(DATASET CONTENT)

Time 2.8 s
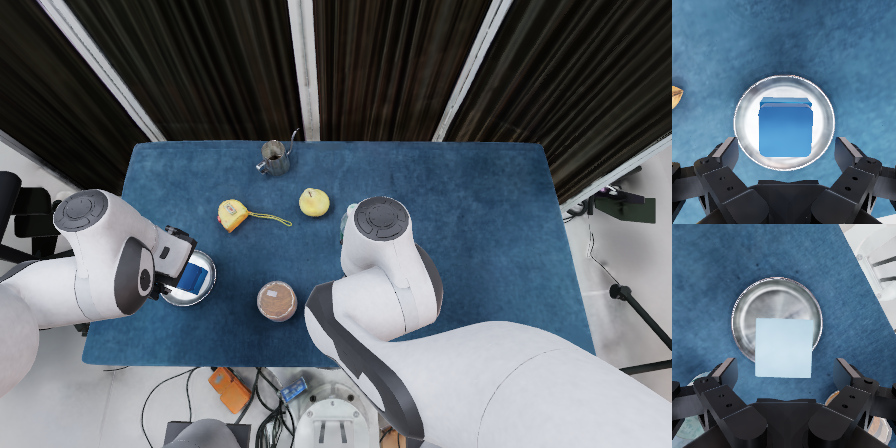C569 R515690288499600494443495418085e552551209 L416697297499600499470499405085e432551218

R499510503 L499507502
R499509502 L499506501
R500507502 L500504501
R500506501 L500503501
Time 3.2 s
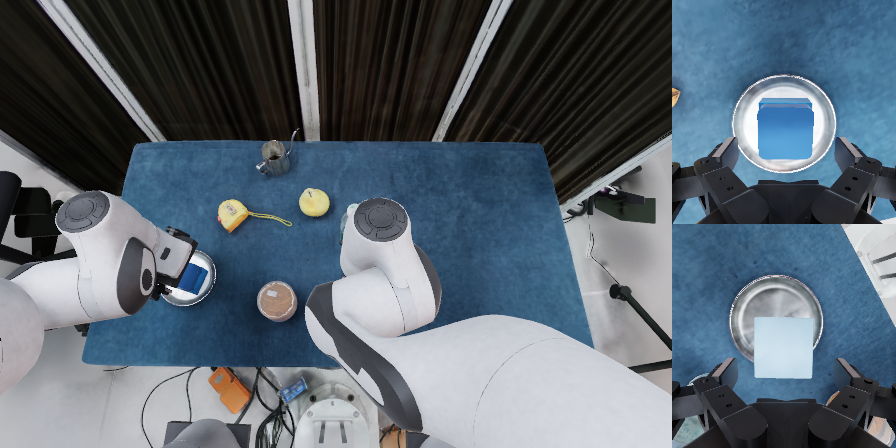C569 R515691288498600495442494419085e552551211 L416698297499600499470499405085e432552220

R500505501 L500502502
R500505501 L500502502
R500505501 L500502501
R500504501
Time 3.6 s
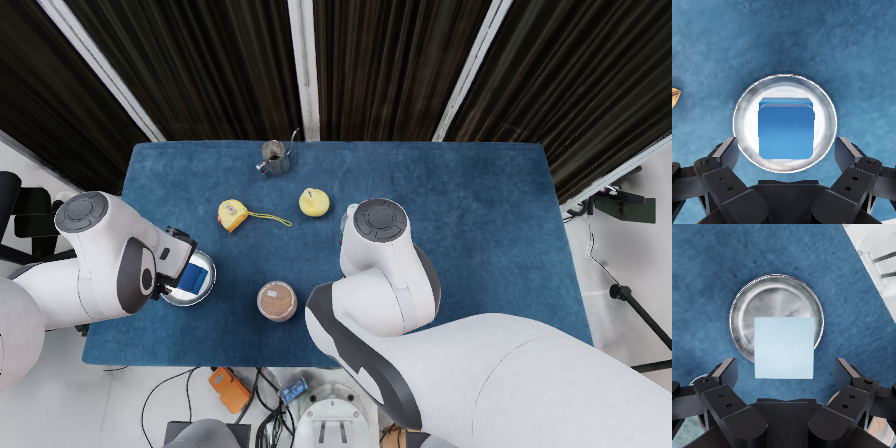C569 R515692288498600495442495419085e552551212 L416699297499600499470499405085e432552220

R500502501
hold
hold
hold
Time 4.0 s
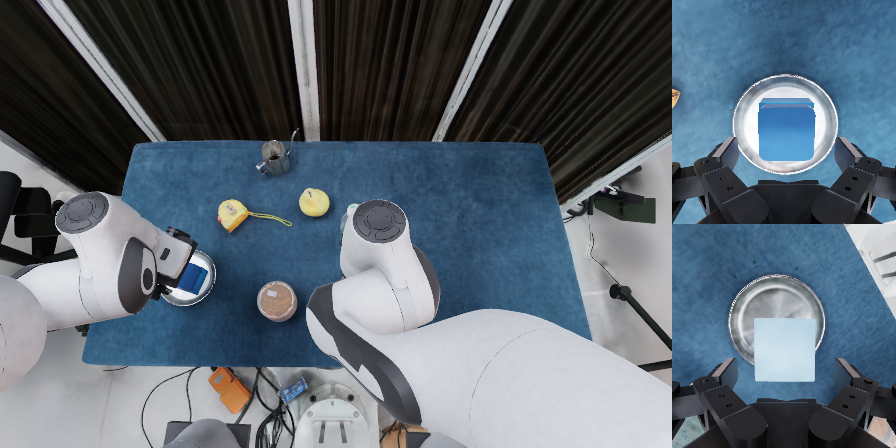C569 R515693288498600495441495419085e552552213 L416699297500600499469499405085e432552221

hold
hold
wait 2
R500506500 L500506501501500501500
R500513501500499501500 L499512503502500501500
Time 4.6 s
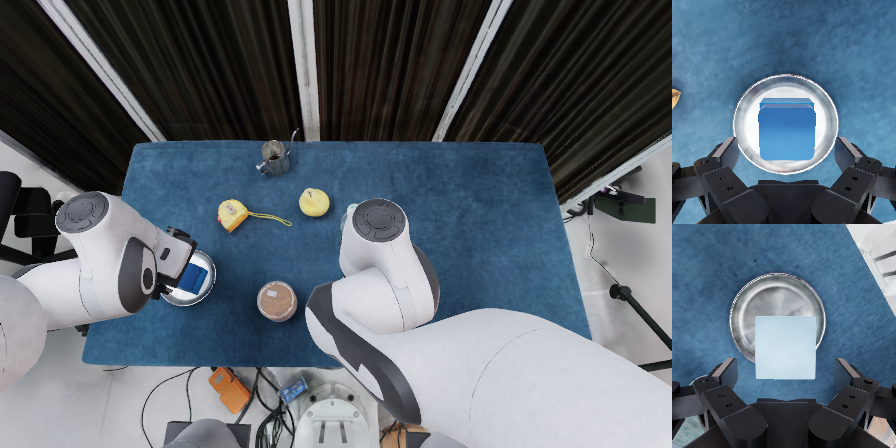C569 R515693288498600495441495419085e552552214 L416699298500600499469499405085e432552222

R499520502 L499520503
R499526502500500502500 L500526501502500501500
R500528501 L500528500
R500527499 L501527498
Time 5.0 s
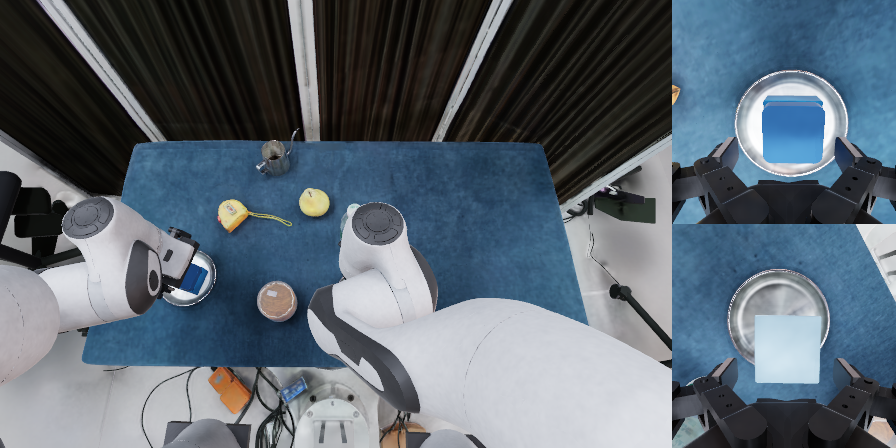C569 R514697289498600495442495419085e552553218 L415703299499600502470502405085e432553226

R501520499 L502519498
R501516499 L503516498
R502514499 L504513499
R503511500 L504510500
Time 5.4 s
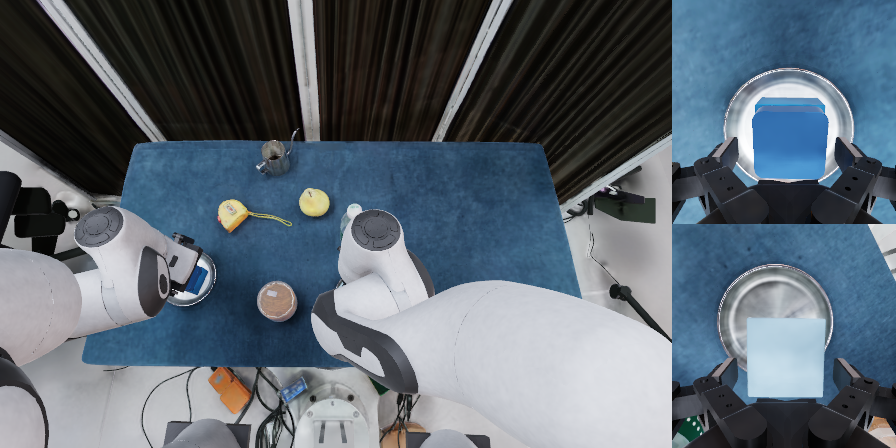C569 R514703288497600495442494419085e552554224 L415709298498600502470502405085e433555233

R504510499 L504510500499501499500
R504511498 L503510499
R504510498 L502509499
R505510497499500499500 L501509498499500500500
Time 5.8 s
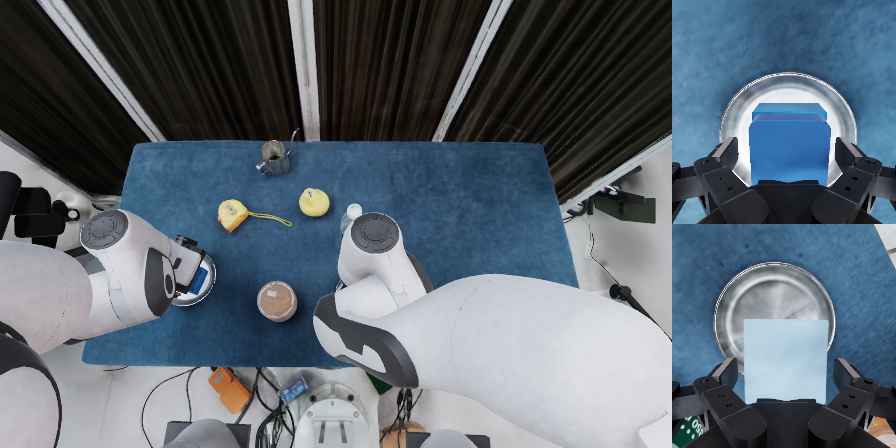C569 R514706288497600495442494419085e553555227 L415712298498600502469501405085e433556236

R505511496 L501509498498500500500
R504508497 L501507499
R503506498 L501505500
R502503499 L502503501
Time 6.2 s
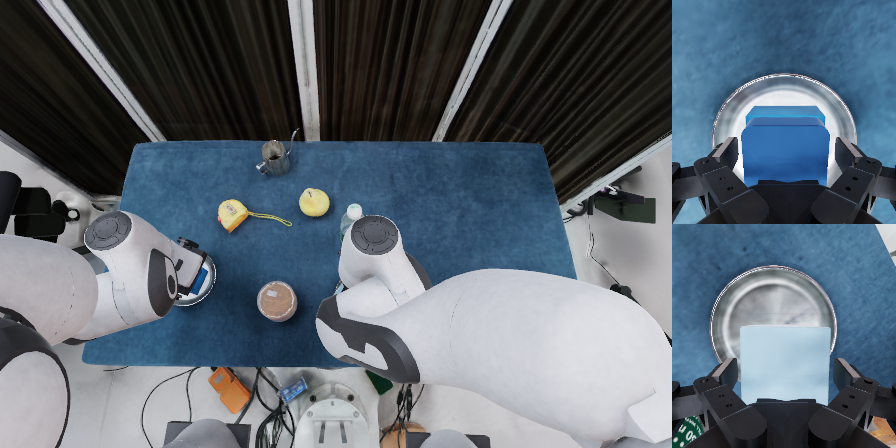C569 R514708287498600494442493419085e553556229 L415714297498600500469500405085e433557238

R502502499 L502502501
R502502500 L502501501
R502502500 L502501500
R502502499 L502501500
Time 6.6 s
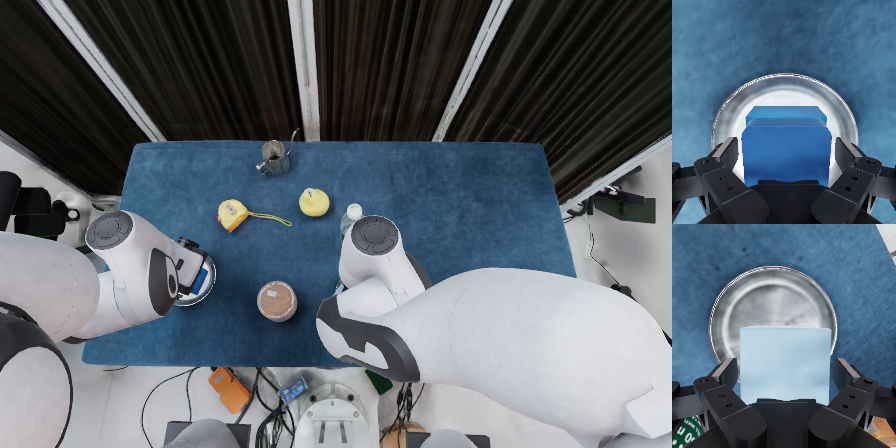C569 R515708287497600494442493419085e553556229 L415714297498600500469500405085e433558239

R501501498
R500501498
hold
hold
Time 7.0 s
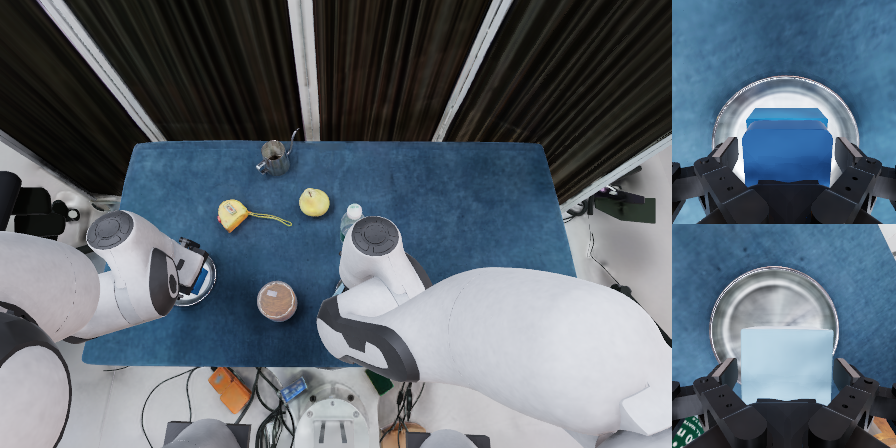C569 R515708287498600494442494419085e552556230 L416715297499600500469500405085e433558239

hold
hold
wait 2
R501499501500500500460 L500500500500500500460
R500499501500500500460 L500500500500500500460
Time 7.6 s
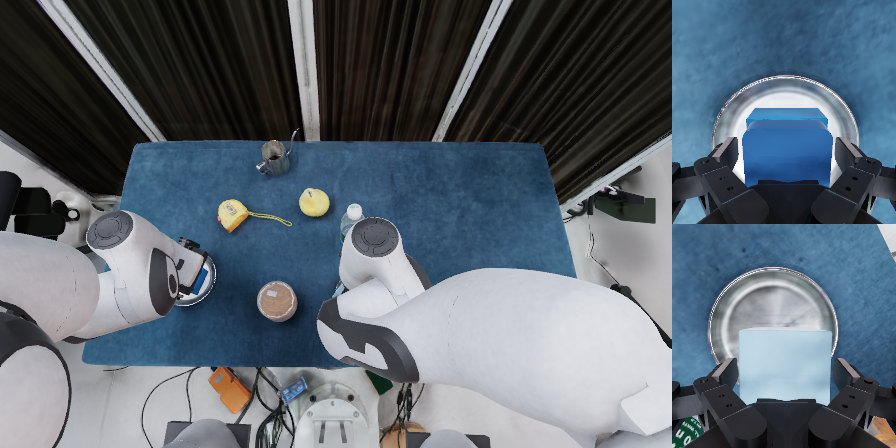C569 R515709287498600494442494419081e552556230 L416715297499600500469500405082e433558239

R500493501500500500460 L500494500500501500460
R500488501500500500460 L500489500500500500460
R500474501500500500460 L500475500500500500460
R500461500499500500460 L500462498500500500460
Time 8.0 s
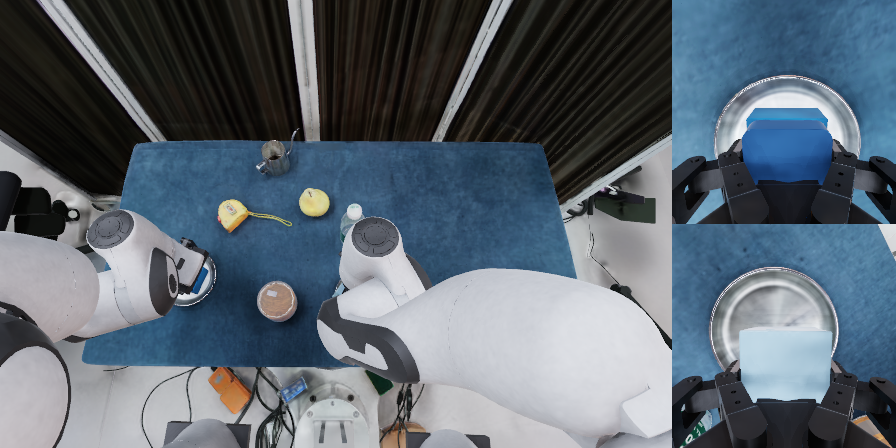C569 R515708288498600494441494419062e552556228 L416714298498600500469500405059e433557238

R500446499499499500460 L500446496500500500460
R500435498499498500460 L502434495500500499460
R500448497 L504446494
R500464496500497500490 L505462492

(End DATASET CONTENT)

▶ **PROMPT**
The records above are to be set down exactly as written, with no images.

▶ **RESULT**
Time 2.8 s
C569 R515690288499600494443495418085e552551209 L416697297499600499470499405085e432551218

R499510503 L499507502
R499509502 L499506501
R500507502 L500504501
R500506501 L500503501
Time 3.2 s
C569 R515691288498600495442494419085e552551211 L416698297499600499470499405085e432552220

R500505501 L500502502
R500505501 L500502502
R500505501 L500502501
R500504501
Time 3.6 s
C569 R515692288498600495442495419085e552551212 L416699297499600499470499405085e432552220

R500502501
hold
hold
hold
Time 4.0 s
C569 R515693288498600495441495419085e552552213 L416699297500600499469499405085e432552221

hold
hold
wait 2
R500506500 L500506501501500501500
R500513501500499501500 L499512503502500501500
Time 4.6 s
C569 R515693288498600495441495419085e552552214 L416699298500600499469499405085e432552222

R499520502 L499520503
R499526502500500502500 L500526501502500501500
R500528501 L500528500
R500527499 L501527498
Time 5.0 s
C569 R514697289498600495442495419085e552553218 L415703299499600502470502405085e432553226

R501520499 L502519498
R501516499 L503516498
R502514499 L504513499
R503511500 L504510500
Time 5.4 s
C569 R514703288497600495442494419085e552554224 L415709298498600502470502405085e433555233

R504510499 L504510500499501499500
R504511498 L503510499
R504510498 L502509499
R505510497499500499500 L501509498499500500500
Time 5.8 s
C569 R514706288497600495442494419085e553555227 L415712298498600502469501405085e433556236

R505511496 L501509498498500500500
R504508497 L501507499
R503506498 L501505500
R502503499 L502503501
Time 6.2 s
C569 R514708287498600494442493419085e553556229 L415714297498600500469500405085e433557238

R502502499 L502502501
R502502500 L502501501
R502502500 L502501500
R502502499 L502501500
Time 6.6 s
C569 R515708287497600494442493419085e553556229 L415714297498600500469500405085e433558239

R501501498
R500501498
hold
hold
Time 7.0 s
C569 R515708287498600494442494419085e552556230 L416715297499600500469500405085e433558239

hold
hold
wait 2
R501499501500500500460 L500500500500500500460
R500499501500500500460 L500500500500500500460
Time 7.6 s
C569 R515709287498600494442494419081e552556230 L416715297499600500469500405082e433558239

R500493501500500500460 L500494500500501500460
R500488501500500500460 L500489500500500500460
R500474501500500500460 L500475500500500500460
R500461500499500500460 L500462498500500500460
Time 8.0 s
C569 R515708288498600494441494419062e552556228 L416714298498600500469500405059e433557238

R500446499499499500460 L500446496500500500460
R500435498499498500460 L502434495500500499460
R500448497 L504446494
R500464496500497500490 L505462492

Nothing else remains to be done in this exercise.